In response to the humanitarian crises of 2004 and 2005, online givers were fast and generous, a new report says.
Network for Good, a nonprofit that processes online contributions to about 23,000 different charities, issued a report based on transactions it handled in response to the Asian tsunami in 2004 and last year’s Hurricane Katrina and the earthquake in Pakistan.
Almost 200,000 gifts through Network for Good accounted for a total of $24.5 million in response to those three crises alone, says the report.
The report, “Impulse on the Internet: How Crisis Compels Donors to Give Online,” analyzes the 82,000 donations totaling $11 million for tsunami relief, 107,000 donations totaling $13 million for Hurricane Katrina and 3,100 gifts totaling $500,000 for the earthquake in Pakistan.
Overall, online donors were more generous that offline donors, with online gifts averaging about $125 for the three disasters, compared to an average offline charitable gift of $27.

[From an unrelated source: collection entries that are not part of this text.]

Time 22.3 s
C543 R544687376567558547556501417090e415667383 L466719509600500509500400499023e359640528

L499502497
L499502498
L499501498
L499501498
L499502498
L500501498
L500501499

Online gifts tended to be impulse-driven, peaking and dropping within the two to six days following a disaster.
Much of that was driven by news coverage of disasters, the report says, with about half of Network for Good’s traffic coming from links with AOL and Yahoo!’s news sites.
Most donations were directed to well-known charities, including the American Red Cross and the Salvation Army, but when presented with choices, many donors opted for smaller or less well-known groups.

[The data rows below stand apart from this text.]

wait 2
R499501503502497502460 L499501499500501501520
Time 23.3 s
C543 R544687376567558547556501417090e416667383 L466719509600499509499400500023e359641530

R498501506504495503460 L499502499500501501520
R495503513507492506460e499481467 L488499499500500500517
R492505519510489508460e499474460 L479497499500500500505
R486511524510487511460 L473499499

Despite the rise in online giving, donors remain worried about fraud, the report says, noting that “privacy and security” was the most popular frequently-asked question on the Network for Good site.
While crisis giving was strong, it does not appear to have negatively affected regular giving, as overall non-crisis giving was higher in 2005 than in 2004.
To take advantage of donors’ willingness to give quickly and generously in response to crises, Network for Good recommends charities set up online-donation processes in advance of disasters.